PENGARUH PRINT SPEED DAN LAYER HEIGHT TERHADAP SIFAT MEKANIK PADA SPESIMEN 3D PRINTING FILAMENT TPU-95A

The development of Industry 4.0 technology in the manufacturing sector has led to the creation of high-quality and innovative products, particularly in 3D printing technology. This study aims to investigate the effect of varying print speed and layer height parameters on the mechanical properties of 3D printed products using TPU-95A filament. Print speed and layer height are key parameters in the Fused Deposition Modeling (FDM) process that influence the characteristics of the final product, especially in terms of hardness, tensile strength, and elongation. In this research, print speeds of 70 mm/s, 80 mm/s, and 90 mm/s, as well as layer heights of 0.15 mm and 0.2 mm, were used. Hardness testing was conducted according to the ASTM D2240 standard, while tensile testing followed the JIS K6251:2017 standard. The results showed that the combination of a 70 mm/s print speed and a 0.15 mm layer height produced the highest hardness value of 78,4 Shore A and the maximum tensile strength of 27.003 MPa. The highest elongation value of 145,5% was obtained from the combination of an 80 mm/s print speed and a 0.2 mm layer height.
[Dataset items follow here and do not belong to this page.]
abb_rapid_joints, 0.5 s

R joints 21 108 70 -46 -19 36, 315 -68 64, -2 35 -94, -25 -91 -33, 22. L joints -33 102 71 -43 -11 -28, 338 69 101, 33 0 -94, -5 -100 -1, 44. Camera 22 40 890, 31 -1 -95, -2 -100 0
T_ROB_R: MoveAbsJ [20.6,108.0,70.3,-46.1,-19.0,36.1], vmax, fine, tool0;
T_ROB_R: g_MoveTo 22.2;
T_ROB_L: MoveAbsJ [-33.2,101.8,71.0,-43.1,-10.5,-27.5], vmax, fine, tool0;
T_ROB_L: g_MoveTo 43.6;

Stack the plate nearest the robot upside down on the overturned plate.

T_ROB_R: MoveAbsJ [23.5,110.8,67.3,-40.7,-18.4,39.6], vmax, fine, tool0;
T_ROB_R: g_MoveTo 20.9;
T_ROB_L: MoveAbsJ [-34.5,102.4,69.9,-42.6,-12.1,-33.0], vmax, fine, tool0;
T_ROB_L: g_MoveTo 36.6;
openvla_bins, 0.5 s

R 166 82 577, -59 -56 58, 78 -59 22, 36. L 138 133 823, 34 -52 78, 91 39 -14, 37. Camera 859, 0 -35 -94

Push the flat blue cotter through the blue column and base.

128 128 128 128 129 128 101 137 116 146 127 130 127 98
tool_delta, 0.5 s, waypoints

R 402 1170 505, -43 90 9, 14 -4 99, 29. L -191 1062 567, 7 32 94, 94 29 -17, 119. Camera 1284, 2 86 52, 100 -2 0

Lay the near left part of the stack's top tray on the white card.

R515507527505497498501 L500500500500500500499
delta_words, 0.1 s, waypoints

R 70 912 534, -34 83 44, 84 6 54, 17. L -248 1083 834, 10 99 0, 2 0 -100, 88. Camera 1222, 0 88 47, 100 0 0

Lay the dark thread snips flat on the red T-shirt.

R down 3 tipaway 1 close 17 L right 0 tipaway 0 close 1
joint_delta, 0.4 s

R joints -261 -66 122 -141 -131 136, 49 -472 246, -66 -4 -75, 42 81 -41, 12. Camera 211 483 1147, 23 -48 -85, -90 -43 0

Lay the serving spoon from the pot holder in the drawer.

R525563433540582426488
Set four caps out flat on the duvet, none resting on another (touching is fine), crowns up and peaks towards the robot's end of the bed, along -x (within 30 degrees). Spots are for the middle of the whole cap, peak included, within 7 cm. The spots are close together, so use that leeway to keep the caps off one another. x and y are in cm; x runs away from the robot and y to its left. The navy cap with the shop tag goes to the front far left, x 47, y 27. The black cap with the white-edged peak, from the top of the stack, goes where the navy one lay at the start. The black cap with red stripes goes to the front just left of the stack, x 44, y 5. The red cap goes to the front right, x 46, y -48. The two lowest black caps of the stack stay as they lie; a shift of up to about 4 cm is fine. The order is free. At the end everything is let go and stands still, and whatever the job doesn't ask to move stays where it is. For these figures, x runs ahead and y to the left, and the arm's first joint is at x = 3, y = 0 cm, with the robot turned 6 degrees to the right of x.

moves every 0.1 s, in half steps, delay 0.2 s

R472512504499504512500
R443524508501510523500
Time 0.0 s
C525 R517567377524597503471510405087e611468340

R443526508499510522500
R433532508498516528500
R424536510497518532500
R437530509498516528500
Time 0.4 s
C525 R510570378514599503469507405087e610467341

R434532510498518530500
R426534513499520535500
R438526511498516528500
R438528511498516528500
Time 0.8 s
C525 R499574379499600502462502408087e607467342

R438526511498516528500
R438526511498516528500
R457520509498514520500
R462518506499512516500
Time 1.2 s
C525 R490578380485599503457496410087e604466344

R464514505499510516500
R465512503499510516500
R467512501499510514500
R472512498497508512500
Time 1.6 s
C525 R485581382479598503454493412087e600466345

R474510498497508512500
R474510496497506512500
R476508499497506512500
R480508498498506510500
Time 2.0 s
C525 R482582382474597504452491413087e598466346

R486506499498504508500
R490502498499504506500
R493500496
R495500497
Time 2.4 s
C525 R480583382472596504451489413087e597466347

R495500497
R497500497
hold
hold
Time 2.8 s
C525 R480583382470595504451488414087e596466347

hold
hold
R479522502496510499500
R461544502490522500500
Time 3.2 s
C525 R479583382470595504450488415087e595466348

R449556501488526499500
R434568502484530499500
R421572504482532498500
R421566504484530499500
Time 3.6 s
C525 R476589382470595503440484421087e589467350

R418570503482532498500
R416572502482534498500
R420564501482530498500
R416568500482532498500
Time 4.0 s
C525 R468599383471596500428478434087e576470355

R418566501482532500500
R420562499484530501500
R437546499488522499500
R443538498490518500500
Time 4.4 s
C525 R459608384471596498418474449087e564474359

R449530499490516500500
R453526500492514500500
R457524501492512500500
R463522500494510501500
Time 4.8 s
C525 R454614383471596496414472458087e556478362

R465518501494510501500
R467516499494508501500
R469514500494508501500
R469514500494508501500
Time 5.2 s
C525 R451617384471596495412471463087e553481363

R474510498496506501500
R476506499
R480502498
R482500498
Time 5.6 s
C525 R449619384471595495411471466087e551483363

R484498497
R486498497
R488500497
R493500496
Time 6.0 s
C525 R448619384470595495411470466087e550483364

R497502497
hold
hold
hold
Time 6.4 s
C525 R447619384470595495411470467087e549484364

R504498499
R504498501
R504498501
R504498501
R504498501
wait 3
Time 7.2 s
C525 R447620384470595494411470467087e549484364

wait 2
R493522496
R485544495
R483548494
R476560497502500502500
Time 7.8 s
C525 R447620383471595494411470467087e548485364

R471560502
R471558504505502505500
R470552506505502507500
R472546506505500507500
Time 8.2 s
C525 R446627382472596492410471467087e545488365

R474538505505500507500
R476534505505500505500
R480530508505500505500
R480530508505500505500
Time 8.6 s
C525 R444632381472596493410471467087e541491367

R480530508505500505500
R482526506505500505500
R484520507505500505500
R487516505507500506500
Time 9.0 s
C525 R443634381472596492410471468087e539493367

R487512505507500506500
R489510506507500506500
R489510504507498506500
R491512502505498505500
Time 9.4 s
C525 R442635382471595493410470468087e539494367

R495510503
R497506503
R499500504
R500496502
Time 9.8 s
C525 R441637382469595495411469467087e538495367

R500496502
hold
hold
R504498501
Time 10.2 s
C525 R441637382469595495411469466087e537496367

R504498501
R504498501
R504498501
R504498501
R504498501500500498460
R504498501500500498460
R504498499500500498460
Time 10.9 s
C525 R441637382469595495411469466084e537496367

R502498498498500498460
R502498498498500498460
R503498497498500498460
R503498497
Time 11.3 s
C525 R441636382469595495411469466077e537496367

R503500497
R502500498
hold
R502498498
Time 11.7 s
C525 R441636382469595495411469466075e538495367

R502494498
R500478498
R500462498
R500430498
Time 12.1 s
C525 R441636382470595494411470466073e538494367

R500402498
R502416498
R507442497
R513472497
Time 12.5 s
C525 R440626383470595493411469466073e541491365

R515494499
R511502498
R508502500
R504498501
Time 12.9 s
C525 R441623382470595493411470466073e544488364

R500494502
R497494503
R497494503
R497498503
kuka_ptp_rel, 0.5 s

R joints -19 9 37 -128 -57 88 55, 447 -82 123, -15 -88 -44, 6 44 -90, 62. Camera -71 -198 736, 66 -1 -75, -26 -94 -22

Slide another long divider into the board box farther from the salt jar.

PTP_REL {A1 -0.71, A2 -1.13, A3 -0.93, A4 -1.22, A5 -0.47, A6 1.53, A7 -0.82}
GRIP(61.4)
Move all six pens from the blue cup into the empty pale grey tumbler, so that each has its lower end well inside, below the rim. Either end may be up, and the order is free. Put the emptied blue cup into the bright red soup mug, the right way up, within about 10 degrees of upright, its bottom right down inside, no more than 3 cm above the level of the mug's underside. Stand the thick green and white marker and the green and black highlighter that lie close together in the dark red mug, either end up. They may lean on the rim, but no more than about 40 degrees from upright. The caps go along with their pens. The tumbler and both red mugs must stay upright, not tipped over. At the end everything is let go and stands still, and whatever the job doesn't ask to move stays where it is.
Statistical analysis using Two-Way ANOVA indicated that both print speed and layer height significantly affected hardness values (p < 0.05). Based on this study, it can be concluded that proper adjustment of printing parameters plays a crucial role in enhancing the mechanical quality of 3D-printed products made from TPU-95A.
Keywords: 3D Printing, TPU-95A, Print Speed, Layer Height, Hardness, Tensile Strength, Elongation.